Wilayah terpencil tersebut terdapat di empat kecamatan, yakni Tinombo, Palasa, Tomini dan Sausu. Empat wilayah ini akan dibagi dalam dua rute pendistribusian.

Divisi Keuangan, Umum dan Logistik KPU Parimo, Abdul Chair, Kamis (26/11), mengatakan, terdapat 48 TPS terpencil dan 37 TPS tersulit dari total 902 TPS di kabupaten tersebut. Dari TPS tersebut, terdapat pemilih yang terdaftar dalam Daftar Pemilih Tetap (DPT) sebanyak 294.069 orang.

“Satu wilayah terpencil di Dusun Ansibong, Kecamatan Palasa. Jarak tempuh memakan waktu dua hari berjalan kaki,” jelasnya.

Ia mengatakan, KPU telah menetapkan jadwal distribusi logistik, dimulai pada tanggal 4-8 Desember 2020.
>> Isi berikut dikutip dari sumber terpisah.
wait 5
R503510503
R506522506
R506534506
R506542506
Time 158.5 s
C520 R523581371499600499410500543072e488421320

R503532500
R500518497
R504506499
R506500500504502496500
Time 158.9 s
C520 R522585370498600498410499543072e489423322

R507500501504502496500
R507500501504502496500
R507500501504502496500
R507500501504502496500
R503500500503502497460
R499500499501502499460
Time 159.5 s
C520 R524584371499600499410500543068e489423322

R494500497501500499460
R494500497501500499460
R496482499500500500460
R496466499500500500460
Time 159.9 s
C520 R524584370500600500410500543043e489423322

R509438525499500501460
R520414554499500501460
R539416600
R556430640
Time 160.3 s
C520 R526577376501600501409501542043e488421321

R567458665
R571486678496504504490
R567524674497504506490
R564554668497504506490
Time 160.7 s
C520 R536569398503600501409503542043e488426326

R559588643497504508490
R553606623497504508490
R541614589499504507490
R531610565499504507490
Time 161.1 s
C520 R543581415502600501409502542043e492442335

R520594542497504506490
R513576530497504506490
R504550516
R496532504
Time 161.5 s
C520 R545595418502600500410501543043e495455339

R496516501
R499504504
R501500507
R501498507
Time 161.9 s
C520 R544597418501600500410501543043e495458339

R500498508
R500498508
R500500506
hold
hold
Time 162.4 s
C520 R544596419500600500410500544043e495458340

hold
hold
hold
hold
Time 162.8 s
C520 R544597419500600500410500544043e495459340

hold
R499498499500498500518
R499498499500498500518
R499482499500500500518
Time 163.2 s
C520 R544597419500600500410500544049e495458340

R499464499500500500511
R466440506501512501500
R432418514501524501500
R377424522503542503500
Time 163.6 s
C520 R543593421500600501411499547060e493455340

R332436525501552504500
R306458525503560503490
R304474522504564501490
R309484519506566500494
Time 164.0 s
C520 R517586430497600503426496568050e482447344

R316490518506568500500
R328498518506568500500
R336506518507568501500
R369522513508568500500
Menurut dia, prioritas distribusi wilayah-wilayah terpencil mengingat jarak tempuh cukup jauh dan medan yang ekstrim menjadi salah satu kendala petugas penyelenggara.

Pada pengesetan dan pengepakan logistik, KPU bekerja secara teliti yang melibatkan petugas Panitia Penyelenggara Kecamatan (PPK) sebelum kotak suara  terkunci dan disegel untuk didistribusi, termasuk alat pelindung diri agar logistik yang dikirim betul-betul steril serta lengkap tanpa ada kekurangan satu pun.

“Kami menghindari distribusi berulang-ulang, mengingat masih banyak pekerjaan yang harus diselesaikan,” jelasnya.

Ia menjelaskan, logistik yang dikirim ke wilayah tersulit mulai dari kecamatan ke desa dan desa ke TPS akan dikawal ketat aparat keamanan.

Begitu pun kendaraan pengangkut akan dilakukan pemeriksaan kelayakan jalan, termasuk penyemprotan cairan disinfektan guna menghindari penyebaran virus sebagaimana protokol kesehatan COVID-19 yang telah diatur dalam Peraturan KPU (PKPU) tentang Penyelenggaraan Pilkada di masa pandemi.

KPU juga memberikan garansi tidak akan terjadi kerawanan dalam hal distribusi logistik karena selain tenaga ad hoc, ada pula aparat kepolisian yang mengawal.